一心不乱になって、着物を縫っている杉三。
布団に座り、少しばかりせき込みながら、作業を見ているてん。
杉三「てん、疲れるようなら、横になってくれていいからね。」
てん「いえ、かまいません。わたくしも、見届けていたい気持ちがありますので。」
声「おわりました。」
同時に、ふすまが開いて、髪を切ってもらった、かぴばらが戻ってきた。確かにぼさぼさであった髪が短くなると、水ぼらしくて汚らしい貧乏たれという雰囲気はどこかに行ってしまい、貫禄のようなものがある、もしかしたら、本当に安禄山に近い、あるいは日本の幕末の英雄にも近い風貌になっていた。
杉三「できたぜ!」
と、さいごの糸を切り、針を置く。
かぴばら「ぼ、僕もおわりました。」
杉三「ちょうどいい、着てみろ。」
かぴばらは、杉三から着物を受け取り、急いで着用してみた。
正絹の、全体的に光沢があるもので、男性ものにしては珍しく柄ありであり、黒地に白い小さな菊柄を全体にちりばめたものである。

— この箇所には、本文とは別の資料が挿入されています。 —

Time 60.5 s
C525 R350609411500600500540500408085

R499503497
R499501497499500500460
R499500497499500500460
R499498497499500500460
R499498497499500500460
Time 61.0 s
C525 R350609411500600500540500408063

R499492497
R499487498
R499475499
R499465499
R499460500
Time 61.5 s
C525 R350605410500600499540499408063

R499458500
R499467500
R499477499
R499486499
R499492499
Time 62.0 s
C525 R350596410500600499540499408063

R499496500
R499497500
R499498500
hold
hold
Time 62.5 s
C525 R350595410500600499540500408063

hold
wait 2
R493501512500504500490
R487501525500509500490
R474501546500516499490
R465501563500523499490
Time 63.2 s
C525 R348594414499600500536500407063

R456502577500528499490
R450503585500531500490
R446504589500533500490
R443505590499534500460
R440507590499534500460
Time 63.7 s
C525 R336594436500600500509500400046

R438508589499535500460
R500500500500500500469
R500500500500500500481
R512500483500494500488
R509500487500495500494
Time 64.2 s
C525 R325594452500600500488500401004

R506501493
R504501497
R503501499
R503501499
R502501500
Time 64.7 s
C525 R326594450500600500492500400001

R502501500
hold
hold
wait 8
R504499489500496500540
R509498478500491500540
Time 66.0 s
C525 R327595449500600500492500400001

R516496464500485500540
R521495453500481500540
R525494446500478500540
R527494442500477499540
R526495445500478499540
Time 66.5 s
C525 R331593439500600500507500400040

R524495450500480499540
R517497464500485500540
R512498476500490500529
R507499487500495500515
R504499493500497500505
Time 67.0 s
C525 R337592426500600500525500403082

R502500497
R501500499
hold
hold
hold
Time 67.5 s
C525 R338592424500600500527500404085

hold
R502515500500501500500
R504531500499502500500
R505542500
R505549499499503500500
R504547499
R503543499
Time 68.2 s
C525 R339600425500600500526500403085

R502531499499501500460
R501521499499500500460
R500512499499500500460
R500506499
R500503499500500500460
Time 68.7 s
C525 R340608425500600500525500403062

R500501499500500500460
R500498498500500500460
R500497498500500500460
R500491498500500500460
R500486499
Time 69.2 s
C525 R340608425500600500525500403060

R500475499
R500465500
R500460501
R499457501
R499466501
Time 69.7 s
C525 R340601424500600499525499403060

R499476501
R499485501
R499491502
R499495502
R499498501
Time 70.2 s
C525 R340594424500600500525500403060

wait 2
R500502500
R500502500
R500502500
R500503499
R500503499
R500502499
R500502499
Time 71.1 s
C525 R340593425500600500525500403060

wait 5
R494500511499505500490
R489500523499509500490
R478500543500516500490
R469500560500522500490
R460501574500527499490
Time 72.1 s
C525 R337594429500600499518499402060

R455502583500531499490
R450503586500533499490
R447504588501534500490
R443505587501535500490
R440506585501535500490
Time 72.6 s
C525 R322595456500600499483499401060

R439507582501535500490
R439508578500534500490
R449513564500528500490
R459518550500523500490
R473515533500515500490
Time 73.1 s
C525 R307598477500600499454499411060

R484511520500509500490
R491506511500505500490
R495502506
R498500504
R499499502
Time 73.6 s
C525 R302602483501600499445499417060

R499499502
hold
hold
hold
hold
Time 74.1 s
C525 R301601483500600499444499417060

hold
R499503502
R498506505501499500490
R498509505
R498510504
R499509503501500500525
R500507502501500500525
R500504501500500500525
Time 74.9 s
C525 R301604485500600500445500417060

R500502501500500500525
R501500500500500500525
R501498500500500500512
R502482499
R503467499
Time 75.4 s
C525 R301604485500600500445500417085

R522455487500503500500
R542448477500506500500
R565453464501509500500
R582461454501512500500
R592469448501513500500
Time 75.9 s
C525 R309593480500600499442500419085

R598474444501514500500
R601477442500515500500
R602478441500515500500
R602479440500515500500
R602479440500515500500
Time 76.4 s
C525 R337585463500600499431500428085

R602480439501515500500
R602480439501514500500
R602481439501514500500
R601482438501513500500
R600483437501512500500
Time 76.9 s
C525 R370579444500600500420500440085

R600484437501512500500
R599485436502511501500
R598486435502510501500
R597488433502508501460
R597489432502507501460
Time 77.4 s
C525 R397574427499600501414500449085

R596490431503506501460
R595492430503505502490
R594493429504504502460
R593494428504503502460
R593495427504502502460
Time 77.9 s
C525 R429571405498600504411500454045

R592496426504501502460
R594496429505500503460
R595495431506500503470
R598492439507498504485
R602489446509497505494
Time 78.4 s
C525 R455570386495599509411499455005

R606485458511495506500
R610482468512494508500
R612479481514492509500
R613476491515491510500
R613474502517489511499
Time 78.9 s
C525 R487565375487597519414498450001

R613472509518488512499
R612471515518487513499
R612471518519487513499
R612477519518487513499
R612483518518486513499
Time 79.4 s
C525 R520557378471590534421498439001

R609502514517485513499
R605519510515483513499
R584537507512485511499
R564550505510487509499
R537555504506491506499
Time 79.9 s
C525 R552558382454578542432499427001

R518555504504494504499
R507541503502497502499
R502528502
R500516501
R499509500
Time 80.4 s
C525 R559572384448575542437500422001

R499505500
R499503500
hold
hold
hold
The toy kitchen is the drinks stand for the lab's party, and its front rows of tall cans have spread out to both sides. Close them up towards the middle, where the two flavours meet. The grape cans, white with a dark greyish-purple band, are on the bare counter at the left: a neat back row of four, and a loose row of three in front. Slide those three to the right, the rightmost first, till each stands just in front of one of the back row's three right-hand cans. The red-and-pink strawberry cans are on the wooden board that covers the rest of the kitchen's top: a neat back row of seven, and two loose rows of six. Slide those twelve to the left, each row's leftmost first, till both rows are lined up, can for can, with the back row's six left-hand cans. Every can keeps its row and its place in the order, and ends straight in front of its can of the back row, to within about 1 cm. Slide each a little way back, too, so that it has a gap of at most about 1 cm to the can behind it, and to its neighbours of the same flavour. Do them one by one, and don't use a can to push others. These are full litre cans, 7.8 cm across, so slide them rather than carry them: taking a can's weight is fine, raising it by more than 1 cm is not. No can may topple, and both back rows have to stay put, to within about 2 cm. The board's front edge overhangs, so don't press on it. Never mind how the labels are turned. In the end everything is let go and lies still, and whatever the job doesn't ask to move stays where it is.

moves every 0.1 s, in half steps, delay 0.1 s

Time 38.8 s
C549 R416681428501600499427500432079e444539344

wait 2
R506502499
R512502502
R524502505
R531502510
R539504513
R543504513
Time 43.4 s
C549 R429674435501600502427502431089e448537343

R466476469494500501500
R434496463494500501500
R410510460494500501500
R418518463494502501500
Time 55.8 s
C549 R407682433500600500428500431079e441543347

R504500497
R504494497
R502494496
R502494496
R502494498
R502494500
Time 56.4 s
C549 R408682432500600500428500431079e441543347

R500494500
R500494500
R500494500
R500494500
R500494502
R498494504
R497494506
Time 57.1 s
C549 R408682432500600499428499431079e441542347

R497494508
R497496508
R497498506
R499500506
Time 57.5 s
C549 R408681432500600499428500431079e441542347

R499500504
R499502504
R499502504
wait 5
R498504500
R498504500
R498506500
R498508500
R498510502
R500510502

杉三「正絹だし、すごい硬い布だったから、縫うのに苦労したよ。やっぱり、偉い家は、いいもんがあるんだなあ。」
てん「わたくしが、元服する一年前に父まつぞうからいただいたものです。わたくしは、一度か二度しか、袖を通さなかったので、おそらく、二度と着用されることもないだろうと、わたくしも思っておりましたし、この着物もそう思っていたと思います。」
かぴばら「こ、こんな立派なもの、もらってしまって、いいのですか。ぼ、僕みたいな、落ちこぼれの、貧乏たれなのに。」
杉三「あのね、貧乏たれじゃないんだよ。未来の安禄山となるんだよ。そういう役目を担うんだから、しっかりと、制服を着こむべきなんじゃないのか。制服ってのは、役目をしっかりと、自覚するために着用するもんだからねえ。」
かぴばら「しかしですね、木綿の着物でも入手するのは大変だった身分なのに、こ、こんな立派なものはもったいなさすぎます。」
杉三「へえ、安禄山も、異民族のあんまりいい家の出身ではなかったらしいけど、もっと自信があって、堂々としていたらしい。そんな変な自己卑下はしなかったと思うよ。」
てん「ええ、わたくしもそうなっていただけたらと思います。」
かぴばら「あ、ああ、ご、ごめんなさい。」
杉三「安禄山は、そこで謝りはしなかったな。」
かぴばら「ど、どうしたら、、、。」
てん「いいえ、これからですから。」
杉三「主君は、寛大だな。よかったねえ。」
かぴばら「ご、ごめん、、、じゃない、ありがとうございます!」
と再び座礼する。
杉三「ようし、これで主従関係も決まったし、明日脱藩を決行しよう!」
てん「そうですね。ただ、脱藩という言葉には当てはまらないと思います。部下の者が、主君を裏切って、脱走するわけではありませんから。」
翌日の朝はやく、まだ暗いうちに、リャマに引っ張られた荷車が一台、北の方へ向けて走り去っていった。